I have captured the renegades.
Of the five original kittens, three were subdued in a timely manner, caught and tamed by food and affection. We gave them away easily fo delighted families
Yet two kittens maintained their independence, growing larger, stronger, and faster. Grandma and I knew that even if we saw them, we couldn’t catch them by our own strength. They were simply too quick. It would take wit to catch them, wit and strategy.
So I bided my time, watching and plotting. The remaining kittens were beautiful, one orange and other a fascinating calico. I was determined to corner them eventually, and so every flick of a brightly-colored tail caught my eye. I or Grandma saw them many times before I managed to take them into custody, often in the early mornings–hunting with their mother–or late evenings–coming to the house to eat the food we leave out.
An opportunity finally presented itself. I was reading at the kitchen table when, glancing up, I saw a small yellow cat on the porch. Could it be? It was. I crept to the sliding glass door to see if I could slip out and corner him before he knew what was happening. No such luck. Cats, in general, have incredible hearing and this one was no exception. He turned and stared at me.
I froze and stared back, doing my best not to blink. The plot might’ve worked if Grandma-Cat hadn’t come up to join her child. She knew all my tricks and growled in warning. I’d already taken most of her litter; she wouldn’t make the capture of her remaining progeny easy.
The kitten didn’t see the threat himself, but he trusted his mother and skipped off. I watched from the window and saw him join his sister, the calico, by the basement door. A plan began to form in my mind.
Quickly I ran into the basement, startling Cali, our old calico cat. She moved reproachfully at this disturbance to her evening nap. I ignored her grumpiness and crept behind the door to peek at the kittens which were hopefully still below. Sure enough, they were there, scrounging for food.
I could provide food.
Taking dry cat food, I made a trail from the doorstep into the basement through the barely-open door. The door has a window in its upper half, so I could stand behind it and watch the proceedings. If I could get the kittens into the basement, I could quickly slam the door on them and deal with the situation from there. (Little did I know that these actions would open a whole other can of worms.) The mother cat began to create problems again, though. She could see me through the window, and though I didn’t move, she was (rightly) distrustful. The kittens were unconcerned, however, and I might’ve caught them in that situation if my grandparents hadn’t come outside at that moment, scaring them away.

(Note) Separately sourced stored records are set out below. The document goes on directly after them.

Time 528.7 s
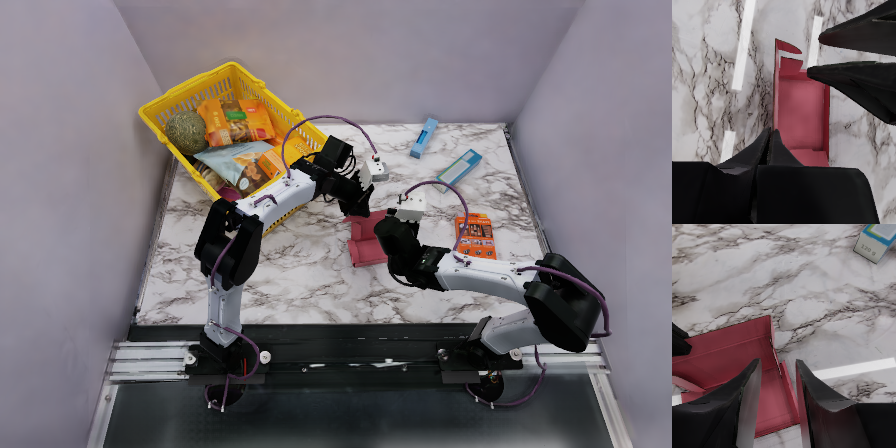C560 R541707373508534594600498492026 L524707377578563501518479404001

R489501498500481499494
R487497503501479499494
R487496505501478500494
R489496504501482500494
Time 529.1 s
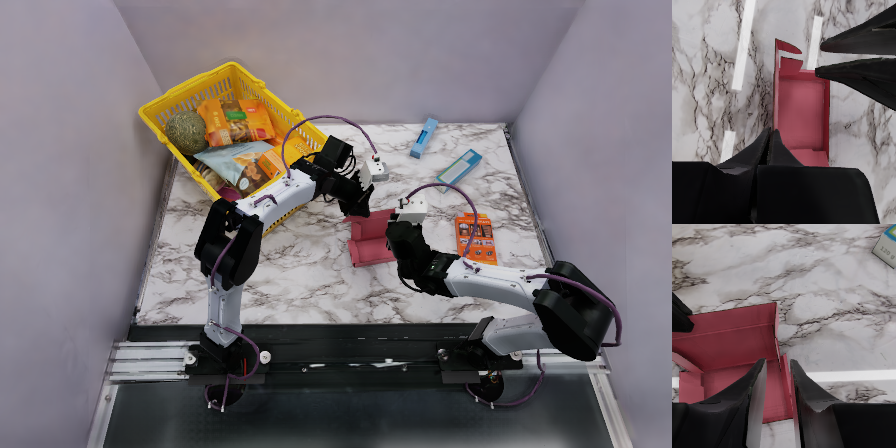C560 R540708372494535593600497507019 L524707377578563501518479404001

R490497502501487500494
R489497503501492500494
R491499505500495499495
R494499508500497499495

Their interruption was for the best, though. Cali had eaten part of the food as well–the part that would bring them further into the basement–and was not happy with her fellow diners, growling as they attempted to join her. I took the opportunity to replenish the trail of treats and then retreat to a new waiting post on top of the workbench next to the door. I could sit there with one leg lifted against the door handle, out of sight but ready to close the door as soon as the kittens wandered far enough into the garage.

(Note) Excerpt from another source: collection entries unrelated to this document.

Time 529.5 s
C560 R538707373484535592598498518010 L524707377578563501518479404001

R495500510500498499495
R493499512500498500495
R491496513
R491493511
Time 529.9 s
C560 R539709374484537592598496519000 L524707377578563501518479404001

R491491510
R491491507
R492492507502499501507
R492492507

It was a good place, strategically, but had one flaw: time. I work out, but sitting with one leg parallel to the floor and with nothing to lean against is hard, and cats eat slowly when they’re nervous. I remained in that position for about a quarter of an hour, unable to move but unable to stop my leg from shaking. It was miserable, but I was determined. These renegades had caused enough trouble. I had to catch them.
My patience–and squats!–finally paid off. As soon as the tail of the orange rascal crossed the threshold, I slammed the door shut. The calico kitten sprang down the stairs, into the dark of the true basement, while the tabby hid somewhere below me. I raced off to tell my grandparents the good news: finally, the rascals are contained!
It was a few more days before we could fully capture them. The calico was especially wiley, hiding in the deep dark corners, behind the water heater and cobwebs, but we managed. They’ve yet to be tamed–it takes time to undo three-plus months of wildness–but they’re coming around. The soft food helps.